Pandoc & Metadata
Pandoc supports three ways of providing metadata to its template engine.
- Front matter
- Command line optional metadata
- A JSON metadata file.
Front matter
Front matter is a community term that comes from physical world of paper books and articles. It is the information that comes before the primary content. This information might be things like title, author, publisher and publication date. These days it’ll also include things like identifiers like ISSN, ISBN possibly newer identifiers like DOI or ORCID. In the library and programming community we refer to this type of structured information as metadata. Data about the publication or article.
Many publication systems like TeX/LaTeX support provided means of incorporating metadata into the document. When simple markup formats like Markdown, Textile and Asciidoc became popular the practice was continued by including the metadata in some sort of structured encoding at the beginning of the document. The community adopted the term from the print world, “front matter”.
Pandoc provides for several ways of working with metadata and supports one format of front matter encoding called YAML. Other markup processors support other encoding of front matter. Two popular alternatives of encoding are TOML and JSON. If you use one of the alternative encoding for your front matter then you’ll need to split the front matter out of your document before processing with Pandoc1.

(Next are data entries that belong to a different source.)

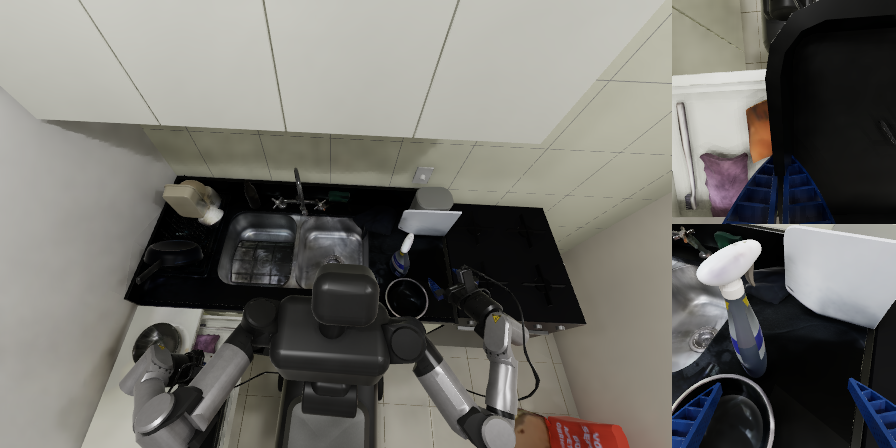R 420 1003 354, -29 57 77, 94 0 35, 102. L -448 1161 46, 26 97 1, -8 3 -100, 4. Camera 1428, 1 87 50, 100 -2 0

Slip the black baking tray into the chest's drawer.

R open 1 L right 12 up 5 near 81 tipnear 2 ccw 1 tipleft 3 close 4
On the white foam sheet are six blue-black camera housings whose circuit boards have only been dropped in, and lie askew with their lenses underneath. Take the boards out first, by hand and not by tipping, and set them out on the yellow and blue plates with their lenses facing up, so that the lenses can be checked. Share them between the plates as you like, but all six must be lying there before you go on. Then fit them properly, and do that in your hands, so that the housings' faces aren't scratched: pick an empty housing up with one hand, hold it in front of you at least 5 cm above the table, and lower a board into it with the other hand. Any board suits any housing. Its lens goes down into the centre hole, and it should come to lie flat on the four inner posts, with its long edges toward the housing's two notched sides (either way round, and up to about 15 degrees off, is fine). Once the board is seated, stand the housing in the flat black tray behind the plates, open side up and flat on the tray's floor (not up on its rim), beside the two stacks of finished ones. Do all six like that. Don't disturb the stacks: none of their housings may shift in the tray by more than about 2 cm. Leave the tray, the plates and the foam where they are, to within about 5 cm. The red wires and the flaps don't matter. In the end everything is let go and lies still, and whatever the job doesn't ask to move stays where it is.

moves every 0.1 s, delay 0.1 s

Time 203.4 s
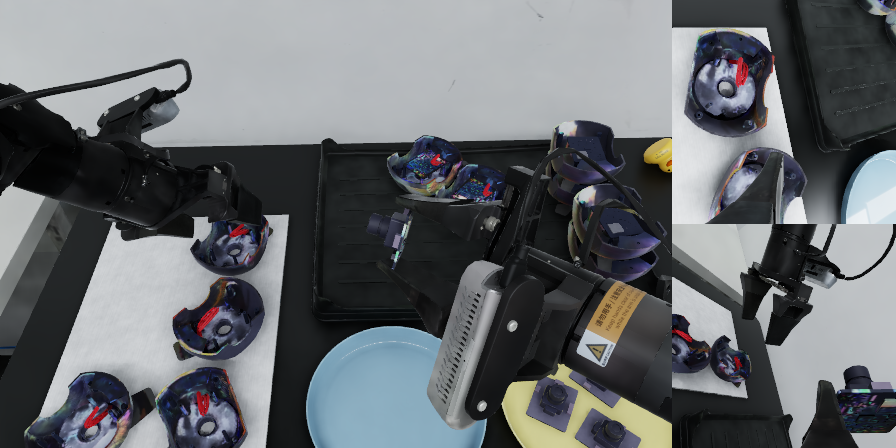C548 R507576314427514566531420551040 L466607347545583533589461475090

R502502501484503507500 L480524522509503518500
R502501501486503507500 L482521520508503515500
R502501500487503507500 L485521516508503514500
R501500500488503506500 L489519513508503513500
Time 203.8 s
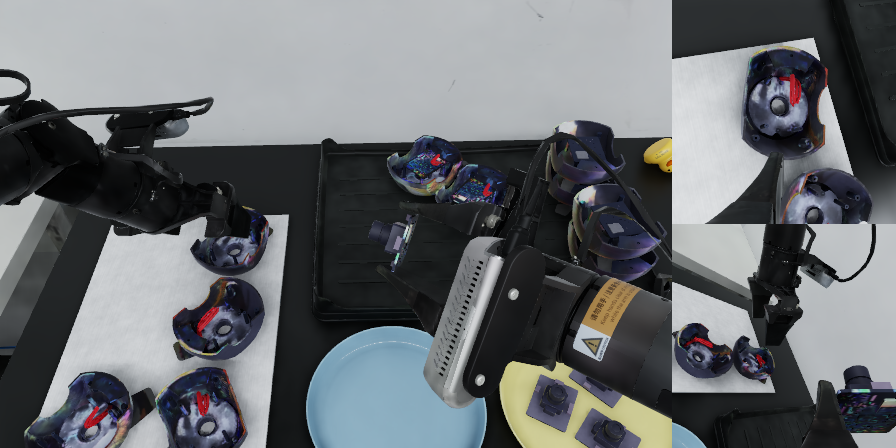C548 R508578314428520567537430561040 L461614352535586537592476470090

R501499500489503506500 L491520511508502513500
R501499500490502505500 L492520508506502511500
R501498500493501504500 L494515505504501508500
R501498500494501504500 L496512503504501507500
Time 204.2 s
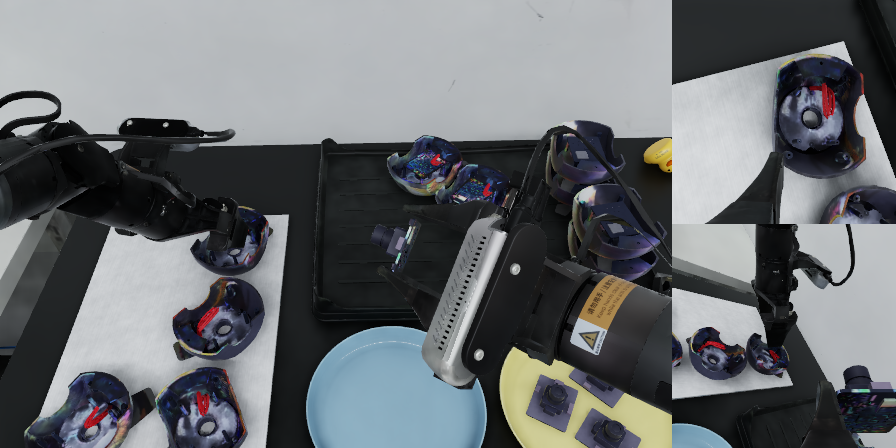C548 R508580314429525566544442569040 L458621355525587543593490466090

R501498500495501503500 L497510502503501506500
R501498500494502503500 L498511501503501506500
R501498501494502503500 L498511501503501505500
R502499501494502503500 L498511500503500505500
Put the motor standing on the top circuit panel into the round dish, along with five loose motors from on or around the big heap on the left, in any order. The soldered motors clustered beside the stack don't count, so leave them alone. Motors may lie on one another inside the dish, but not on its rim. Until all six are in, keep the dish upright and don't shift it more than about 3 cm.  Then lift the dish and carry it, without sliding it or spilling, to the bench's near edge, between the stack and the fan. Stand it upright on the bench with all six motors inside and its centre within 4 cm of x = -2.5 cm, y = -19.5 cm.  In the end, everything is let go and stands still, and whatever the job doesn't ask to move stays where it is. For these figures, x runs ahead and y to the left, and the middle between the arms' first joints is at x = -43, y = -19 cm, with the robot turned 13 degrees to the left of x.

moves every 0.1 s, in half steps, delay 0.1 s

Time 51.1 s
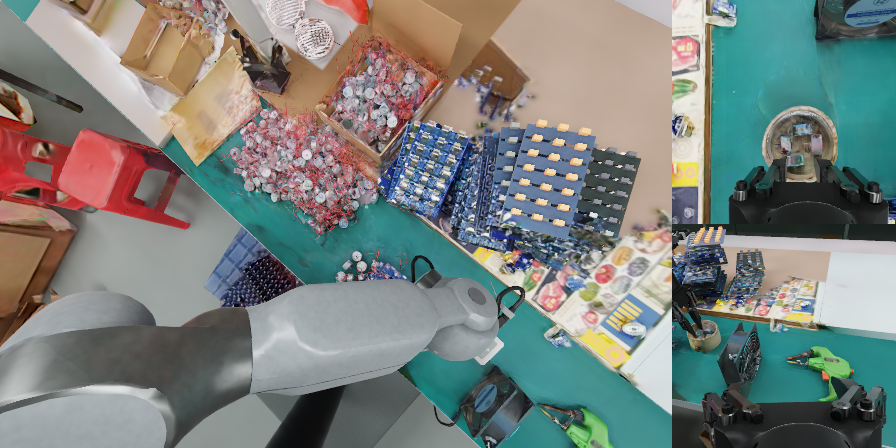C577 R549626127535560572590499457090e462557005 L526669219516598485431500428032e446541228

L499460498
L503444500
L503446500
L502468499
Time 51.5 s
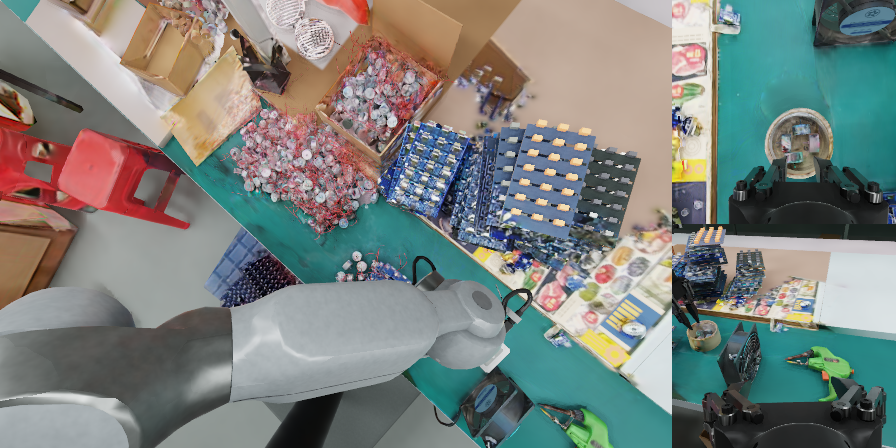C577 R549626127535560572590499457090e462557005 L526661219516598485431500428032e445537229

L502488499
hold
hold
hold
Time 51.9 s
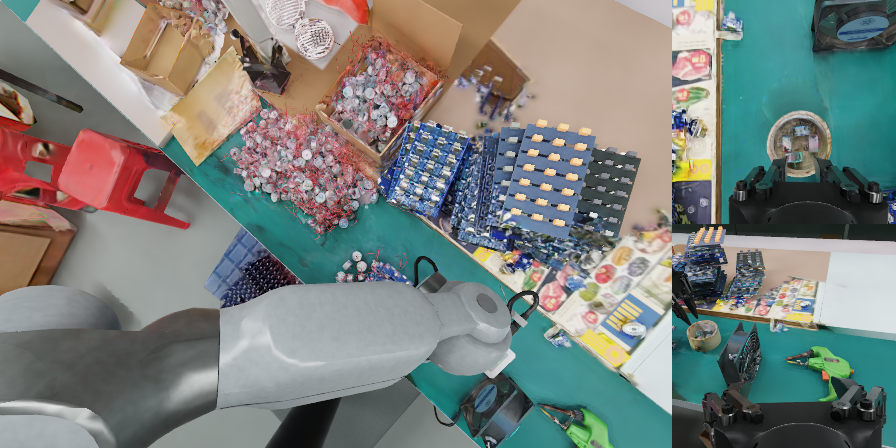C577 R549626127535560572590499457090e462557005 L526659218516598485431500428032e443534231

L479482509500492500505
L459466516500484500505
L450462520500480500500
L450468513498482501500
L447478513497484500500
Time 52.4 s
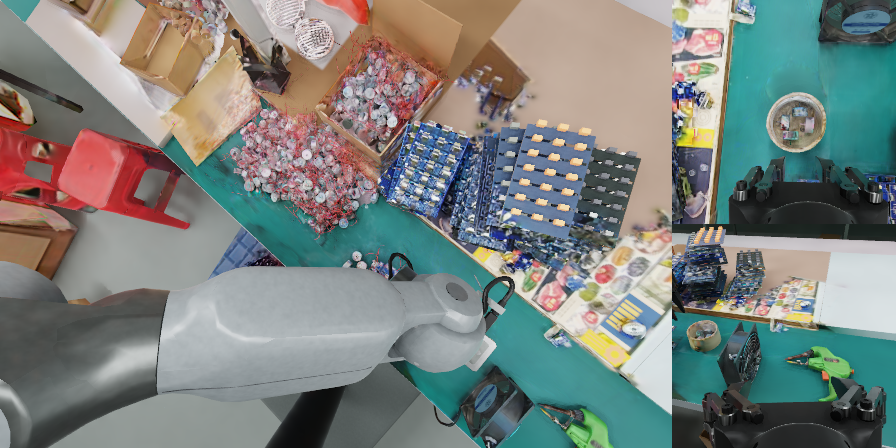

If you provide YAML formatted front matter Pandoc will pass this metadata on and make it available to it’s template engine and the templates you create to render content with Pandoc. See the Pandoc User Guide section YAML metadata blocks for more details. If you’ve used another encoding of front matter then the metadata file approach is probably the ticket.
Metadata passed by command line
If you only have a metadata elements you would like to make available
to the template (e.g. title, pub date) you can easily add them using the
--metadata
command line option. This is documented in the
Pandoc User Guide under the heading Reader Options. Here’s a
simple example where we have a title, “U. S. Constitution” and a
publication date of “September 28, 1787”.
pandoc --metadata \
title="U. S. Constitution" \
pubdate="September 28, 1787" \
--from markdown --to html --template doc1.tmpl \
constitution.txt
The template now has two additional values available as metadata in
addition to body
, namely pubdate
and
title
. Here’s an example template doc1.tmpl.
<!DOCTYPE html>
<html>
<head>
<title>${title}</title>
</head>
<body>
<h1>${title}</h1>
<h2>${pubdate}</h2>
<p>
${body}
<p>
</body>
</html>
More complex metadata is better suited to creating a JSON document with the structure you need to render your template.
Metadata file
Metadata files can be included with the option
--metadata-file
. This like the --metadata
option are discussed in the Pandoc User Guide under the [Read
Options(https://pandoc.org/MANUAL.html) heading. The JSON document
should contain an Object where each attribute corresponds to the
variable you wish to referenced in template. Pandoc’s template engine
support both single values but also objects and arrays. In this way you
can structure the elements you wish to include even elements which are
iterative (e.g. a list of links or topics). Below is a JSON data
structure that includes the page title as well as links for the
navigation. The nav attribute holds a list of objects with attributes of
href and label containing data that will be used to render a list of
anchor elements in the template.
{
"title": "U. S. Constitution",
"pubdate": "September 28, 1787",
"nav": [
{"label": "Pandoc Metadata", "href": "Pandoc-Metadata.html" },
{"label": "Magnacarta", "href": "magnacarta.html" },
{"label": "Declaration of Independence", "href": "independence.html" },
{"label": "U. S. Constitution", "href": "constitution.html"}
]
}
Here’s a revised template to include the navigation, see doc2.tmpl.
<!DOCTYPE html>
<html>
<head>
<title>${title}</title>
</head>
<body>
<nav>
${for(nav)}<a href="${nav.href}">${nav.label}</a>${sep}, ${endfor}
</nav>
<h1>${title}</h1>
${if(pubdate)}<h2>${pubdate}</h2>${endif}
<p>
${body}
<p>
</body>
</html>
Combining Techniques
It is worth noting that these approaches can be mixed and matched. In
the following example I use the same metadata.json file which has title and pubdate
attributes but override them using the command line
--metadata
option. In this way I can use that file along
with doc2.tmpl and render each To render the
constitution page from a Markdown version of the U. S. Constitution you
could use the following Pandoc command:
pandoc --from markdown --to html --template doc2.tmpl \
--metadata-file metadata.json \
--metadata title="Magna Carta" \
--metadata pubdate="1215" \
-o magnacarta.html \
magnacarta.txt
pandoc --from markdown --to html --template doc2.tmpl \
--metadata-file metadata.json \
--metadata title="The Declaration of Indepenence" \
--metadata pubdate="July 4, 1776" \
-o independence.html \
independence.txt
pandoc --from markdown --to html --template doc2.tmpl \
--metadata-file metadata.json \
--metadata title="U. S. Constitution" \
--metadata pubdate="September 28, 1787" \
-o constitution.html \
constitution.txt
See Magna Carta, The Declaration of Independence, U. S. Constitution
The MkPage Project provides a tool called frontmatter that can be easy or your can easily roll your own in Python or other favorite language.↩︎